Americans Expect Congress To Act Like 'Spoiled Children' During Fiscal Cliff Talks
The American public views the looming “fiscal cliff” as a serious crisis, according to a new poll, which also found the nation is far more likely to blame congressional Republicans than President Barack Obama if lawmakers fail to reach a deal before the end of the year.
Forty-five percent of respondents in a new CNN/ORC poll said they would blame Republicans if Congress fails to reach an agreement to ward off the series of tax cuts set to expire in January, compared to 34 percent who said they would point their finger at Obama.
The “fiscal cliff” refers to the $500 billion worth of tax increases and spending cuts that will begin in January unless Congress can reach a compromise within the next few weeks. If it doesn’t, then the Bush tax cuts, as well as the payroll tax cut, will automatically expire next year -- meaning taxes will rise for most Americans.

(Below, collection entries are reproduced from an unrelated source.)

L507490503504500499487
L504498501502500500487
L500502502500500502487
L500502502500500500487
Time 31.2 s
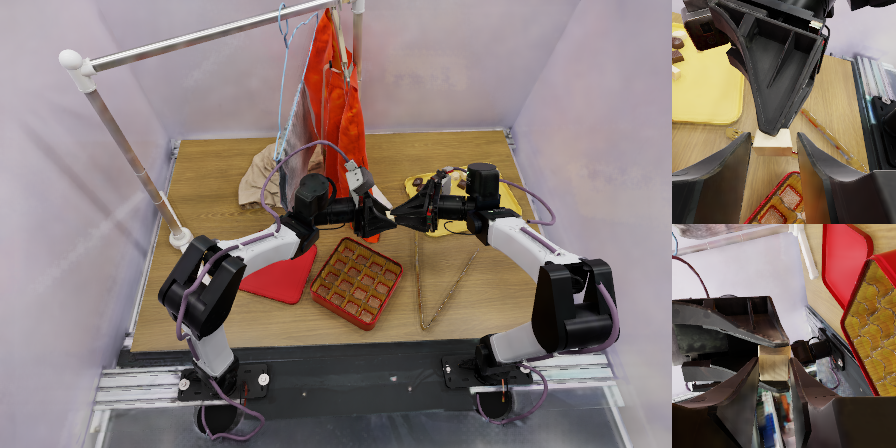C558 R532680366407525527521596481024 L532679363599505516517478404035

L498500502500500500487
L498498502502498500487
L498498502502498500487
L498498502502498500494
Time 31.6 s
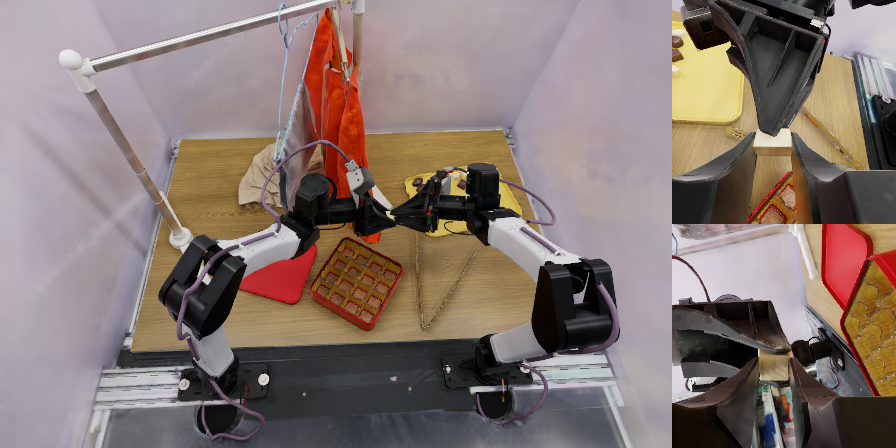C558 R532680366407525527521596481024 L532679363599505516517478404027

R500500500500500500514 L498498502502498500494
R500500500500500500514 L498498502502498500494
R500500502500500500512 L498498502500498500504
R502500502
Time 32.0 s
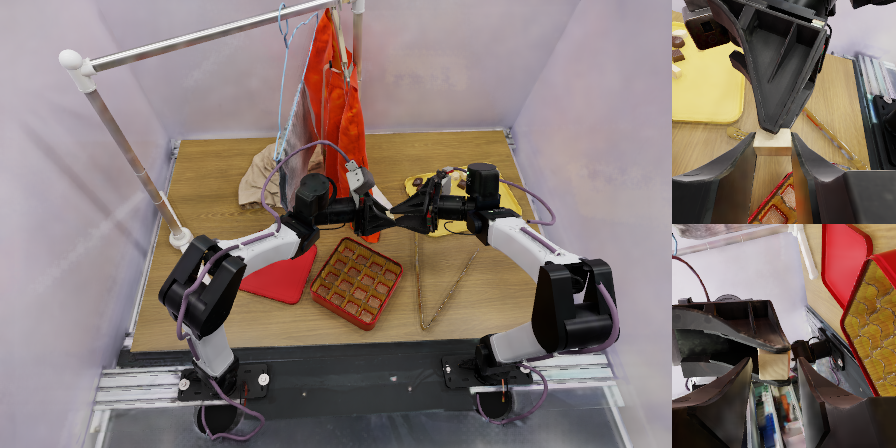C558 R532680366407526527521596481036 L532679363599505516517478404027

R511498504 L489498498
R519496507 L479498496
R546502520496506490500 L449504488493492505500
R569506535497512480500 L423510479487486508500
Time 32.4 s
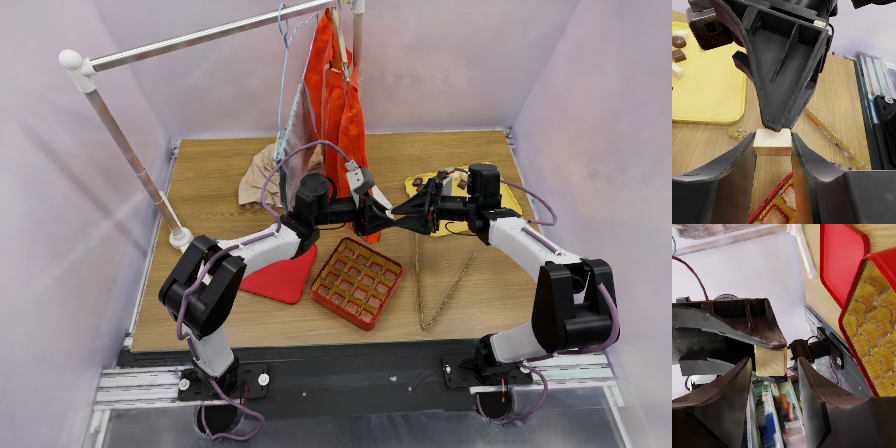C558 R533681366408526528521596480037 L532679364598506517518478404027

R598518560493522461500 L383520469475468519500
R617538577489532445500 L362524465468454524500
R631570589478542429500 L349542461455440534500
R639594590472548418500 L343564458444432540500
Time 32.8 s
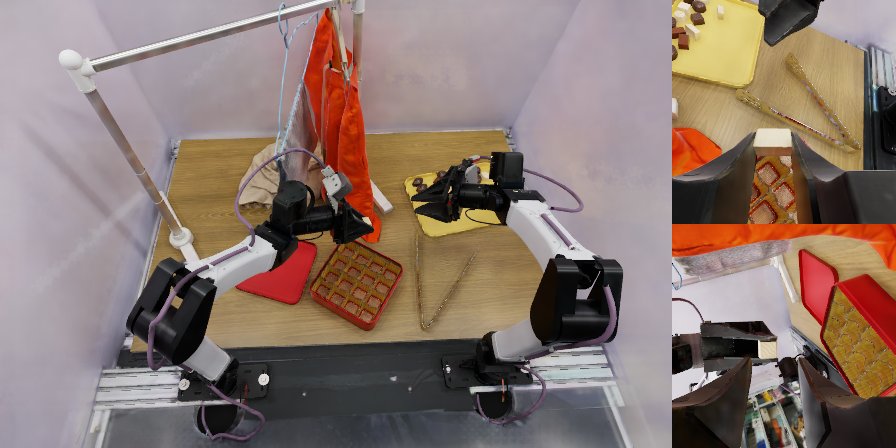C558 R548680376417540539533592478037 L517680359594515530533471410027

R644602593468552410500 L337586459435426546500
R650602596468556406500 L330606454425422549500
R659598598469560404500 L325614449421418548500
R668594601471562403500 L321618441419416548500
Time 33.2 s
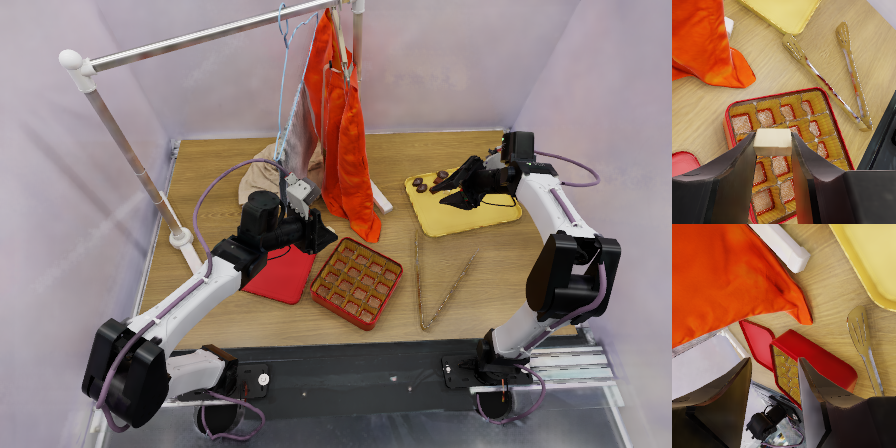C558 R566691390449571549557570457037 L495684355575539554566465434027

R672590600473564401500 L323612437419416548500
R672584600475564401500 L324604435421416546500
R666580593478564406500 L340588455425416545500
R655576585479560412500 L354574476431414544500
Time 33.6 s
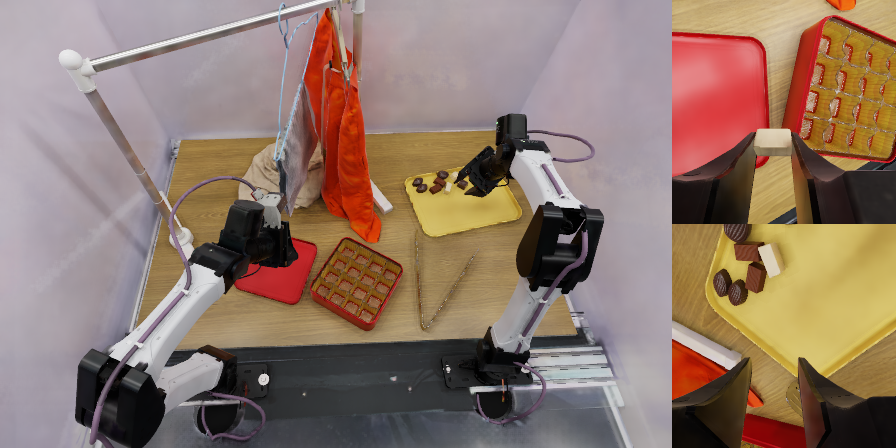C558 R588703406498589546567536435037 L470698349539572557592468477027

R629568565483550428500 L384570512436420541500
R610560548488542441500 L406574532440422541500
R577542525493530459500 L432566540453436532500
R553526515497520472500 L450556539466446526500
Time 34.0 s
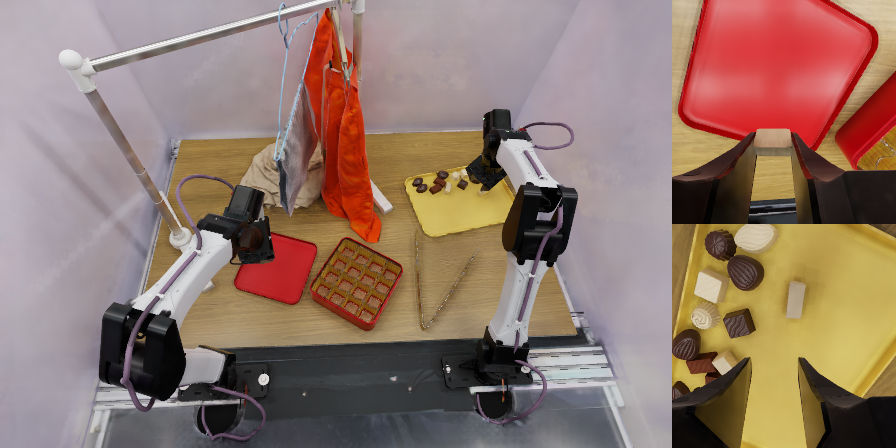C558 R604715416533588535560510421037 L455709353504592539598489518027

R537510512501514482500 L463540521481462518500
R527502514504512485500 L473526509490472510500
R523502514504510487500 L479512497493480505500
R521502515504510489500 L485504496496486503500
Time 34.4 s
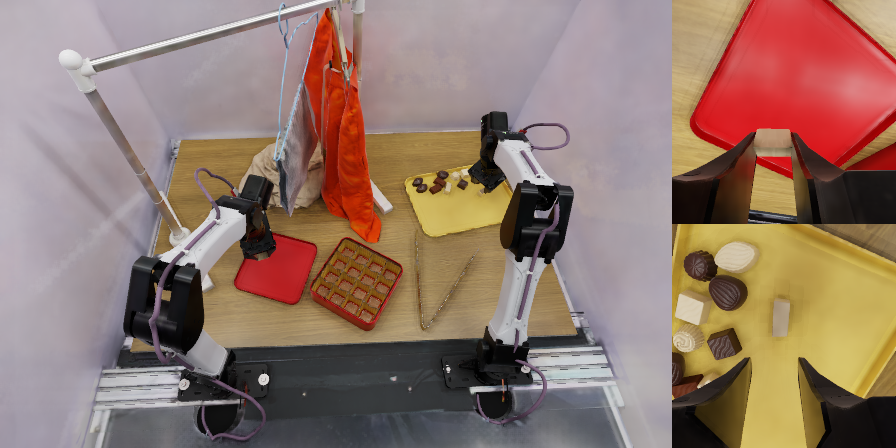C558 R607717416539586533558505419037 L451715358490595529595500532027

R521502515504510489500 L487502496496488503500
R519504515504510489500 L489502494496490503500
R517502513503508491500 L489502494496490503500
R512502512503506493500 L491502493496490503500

While more than 70 percent of respondents said a compromise is necessary to resolve this issue, they don’t actually expect that to happen. In fact, two-thirds also predicted Washington lawmakers will act like “spoiled children” and not “responsible adults” in the upcoming budget negotiations.

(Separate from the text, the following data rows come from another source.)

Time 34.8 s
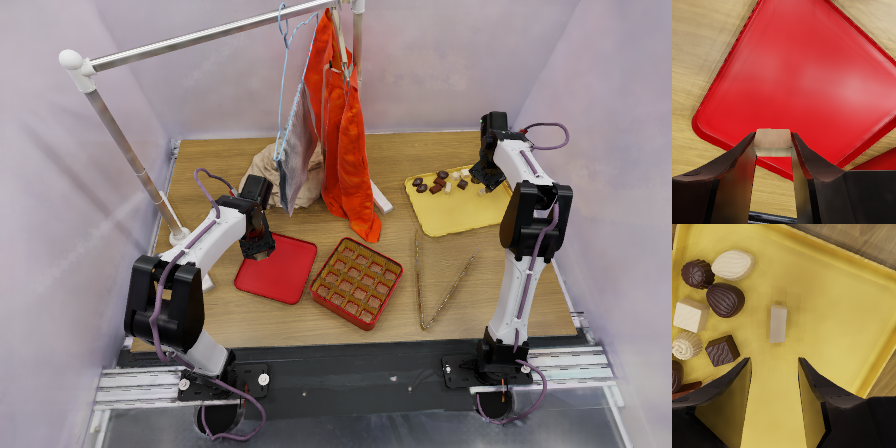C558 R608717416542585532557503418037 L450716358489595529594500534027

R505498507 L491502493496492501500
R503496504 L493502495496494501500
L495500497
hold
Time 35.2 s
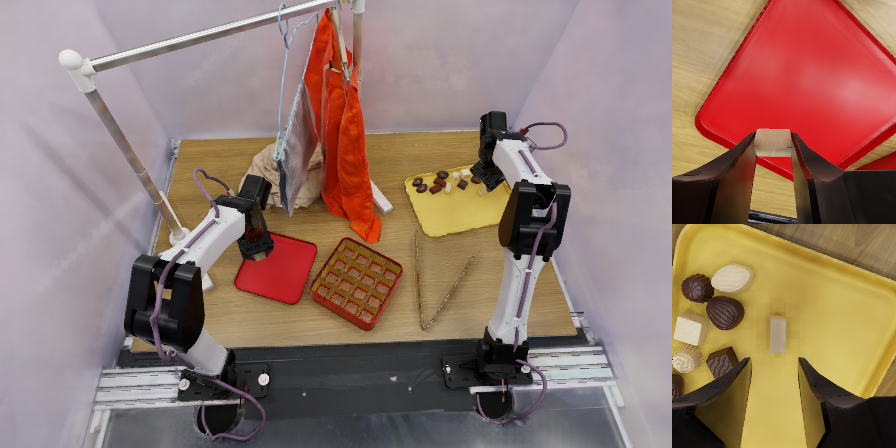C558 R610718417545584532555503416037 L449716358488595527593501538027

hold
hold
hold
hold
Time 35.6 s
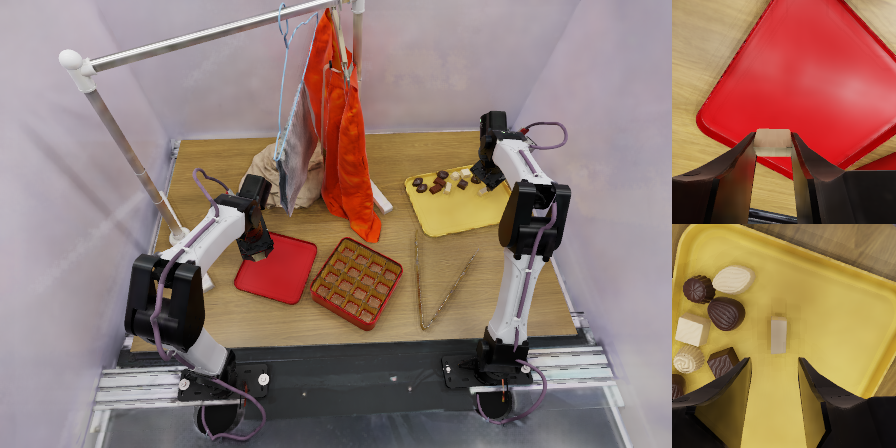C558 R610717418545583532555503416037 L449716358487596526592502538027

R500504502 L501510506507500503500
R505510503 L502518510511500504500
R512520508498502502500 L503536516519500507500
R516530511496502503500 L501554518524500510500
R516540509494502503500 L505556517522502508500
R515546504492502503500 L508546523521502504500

As of now, Democrats and Republicans continue to disagree about how to raise government revenue to avoid those automatic tax increases and spending cuts. While the president and most congressional Democrats advocate tax increases on the wealthiest Americans to raise revenue, Republicans have called for reforming the tax code – for instance, by closing loopholes – but have not said they would raise taxes.

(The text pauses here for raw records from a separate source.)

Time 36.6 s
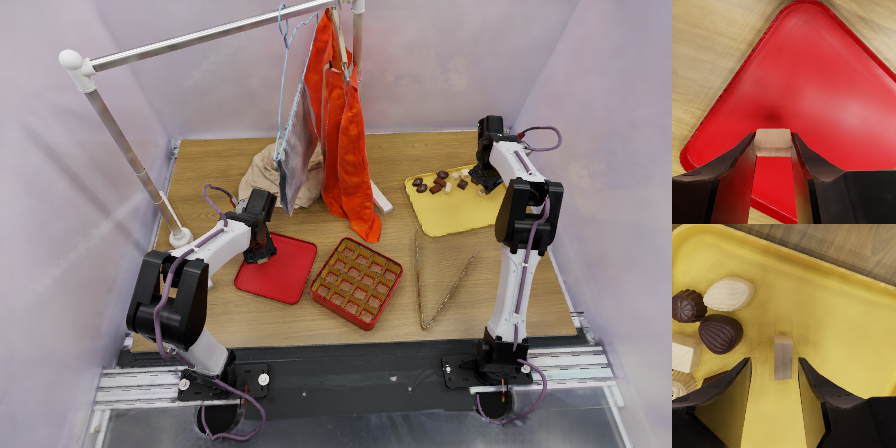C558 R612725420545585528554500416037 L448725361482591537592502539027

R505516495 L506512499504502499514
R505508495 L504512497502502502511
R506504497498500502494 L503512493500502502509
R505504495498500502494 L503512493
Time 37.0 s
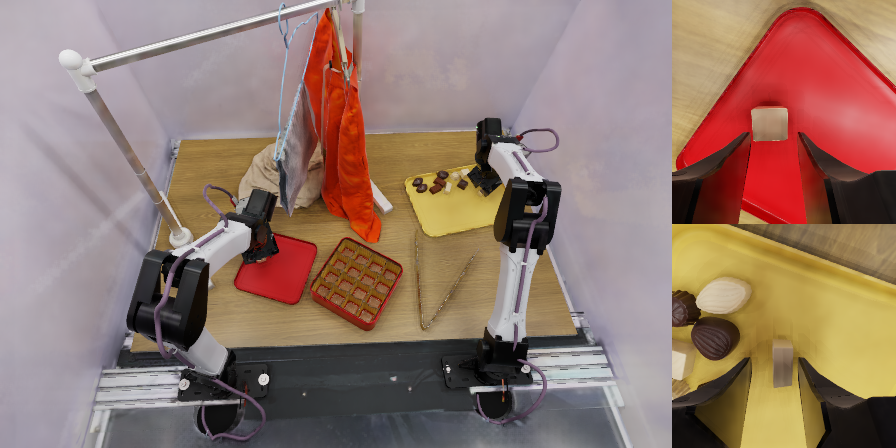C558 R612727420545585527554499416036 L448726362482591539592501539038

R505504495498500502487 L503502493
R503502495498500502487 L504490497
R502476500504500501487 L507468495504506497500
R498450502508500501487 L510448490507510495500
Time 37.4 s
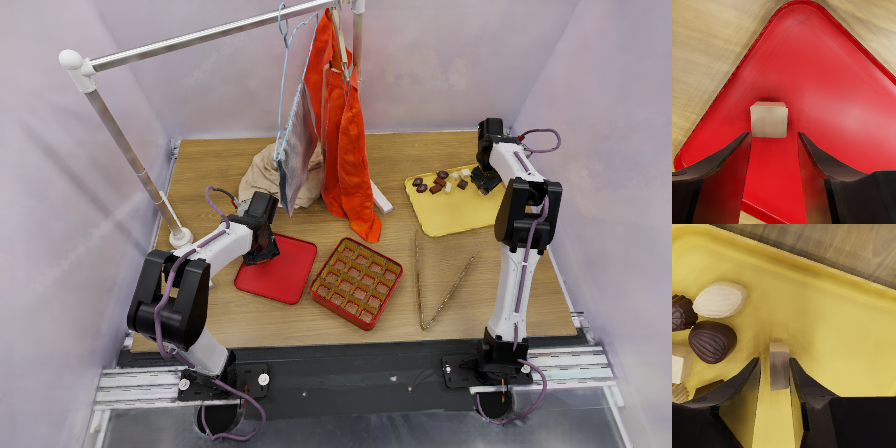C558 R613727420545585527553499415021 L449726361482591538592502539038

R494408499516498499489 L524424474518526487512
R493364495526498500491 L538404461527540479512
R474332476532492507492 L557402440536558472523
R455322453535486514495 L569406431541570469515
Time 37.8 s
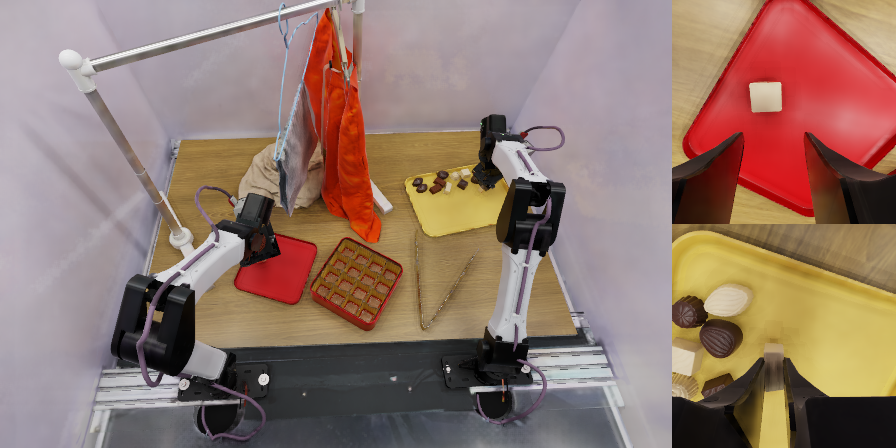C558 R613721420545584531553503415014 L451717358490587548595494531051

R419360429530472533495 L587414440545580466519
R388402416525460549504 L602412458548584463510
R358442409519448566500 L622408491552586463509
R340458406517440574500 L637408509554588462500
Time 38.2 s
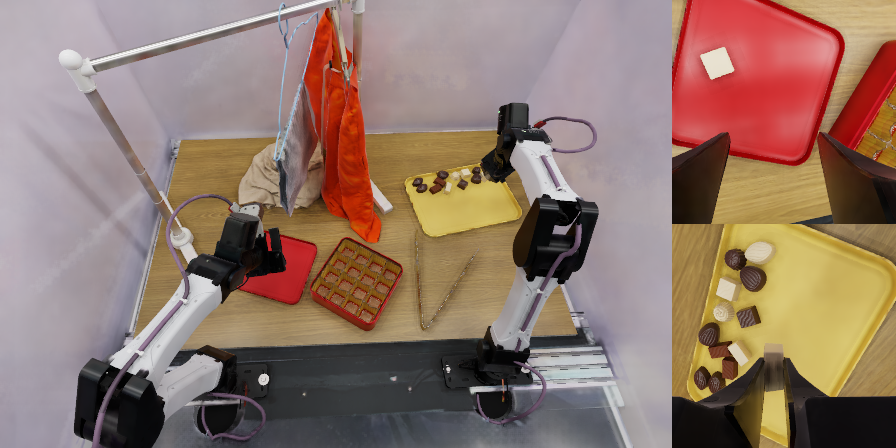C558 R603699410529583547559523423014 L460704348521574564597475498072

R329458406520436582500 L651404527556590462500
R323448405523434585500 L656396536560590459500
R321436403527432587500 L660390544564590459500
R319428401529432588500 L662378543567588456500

According to the poll, about a quarter of respondents said going over the fiscal cliff would cause major problems. But while another quarter said only minor problems would occur, an overwhelming 77 percent told CNN they believe their personal financial situation could be affected if lawmakers fail to reach an agreement.
The White House warned in a new report Monday that going over the so-called “cliff” could limit consumer spending during the holiday season and slow the growth of real gross domestic product by 1.4 percent, the Wall Street Journal reports.
A November report from the nonpartisan Congressional Budget Office said the potential tax increases and spending cuts could drive the U.S. economy back into a recession in 2013.